満足度★★★★
最終組のシアターゼロ(韓国)/IDIOT SAVANTの手による「ハムレットマシーン」を観る。
僅か10数ページのテキストに、娑翁作品の断片や同時代(作品発表は1977年)の事件や状況を皮肉にまぶした「台詞」がまるで煮込んだシチューのように濃厚かつ難解である所の原戯曲は、必然に十通りの予測の付かないバリエーションを与えたが、同じ戯曲を上演するのだから各集団が「このテキストをどう捕まえたか」は重要で、その「つかみ具合」を読み取ることを通して観客は「ハムレットマシーン」という作品を「知る」、あるいは「知る端緒となる」体験をする・・という事でありたい。
結局10のうち4団体を拝見したのみだが、トリを飾ったIDIOTはほぼテキスト通りを「喋り」、ト書きにも目配りがなされていた。

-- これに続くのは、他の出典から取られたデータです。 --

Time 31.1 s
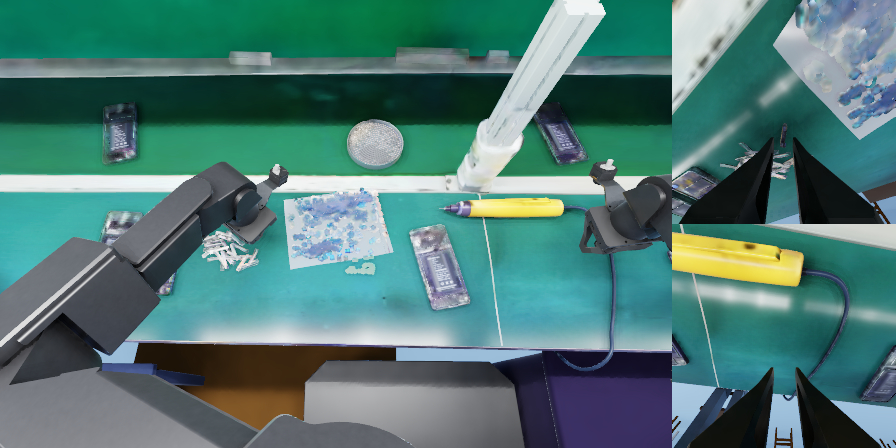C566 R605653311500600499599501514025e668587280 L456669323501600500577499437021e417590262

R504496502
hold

言わば「忠実な」上演という事になるが、何らかの掴み取り方ができなければ、たとえ戯曲に忠実たろうとしても上演できる代物にはならないだろう。
IDIOT SAVANTを以前に観た時は、演技過剰でテキストに合わないものを感じたような記憶があるが、今回その記憶を呼び覚ました一つ、中心的俳優(女性)の中性的、否男性的と言っていい佇まいと声、動きが、主にテキストの語り役を担っており、出色であった。目読すれば散文詩に過ぎないコトバが、人物の「台詞」として響いてきた。
IDIOTがこのテキストから汲み取ったのは、激烈な感情を伴う絶望であり、その方向での(表現の)最頂上を目指す立ち居と喋りによって、激情ほとばしる舞台となっていた。他の(私が観た)集団では観られなかった、また同様に周囲にも今や特異と言う他ない境地がそこにあった、と思う(この集団の色なのかも知れないが)。すなわち、状況に対する絶望という心情だ。それが起こる背後には、公正たろうとする心、道理が叶う社会であるよう願う己の心に従って生きる下地がなければ、発生しない。その「個」あって初めて「社会」に対し絶望し得る主体が存在する・・という意味で、激烈な「絶望」の言葉を吐く人物の形象そのものが困難を伴うという事なのであり、それを形として見せ、最後まで破綻なく絶望を表現し通した点において、このバージョンは特異である、と言わざるを得ない。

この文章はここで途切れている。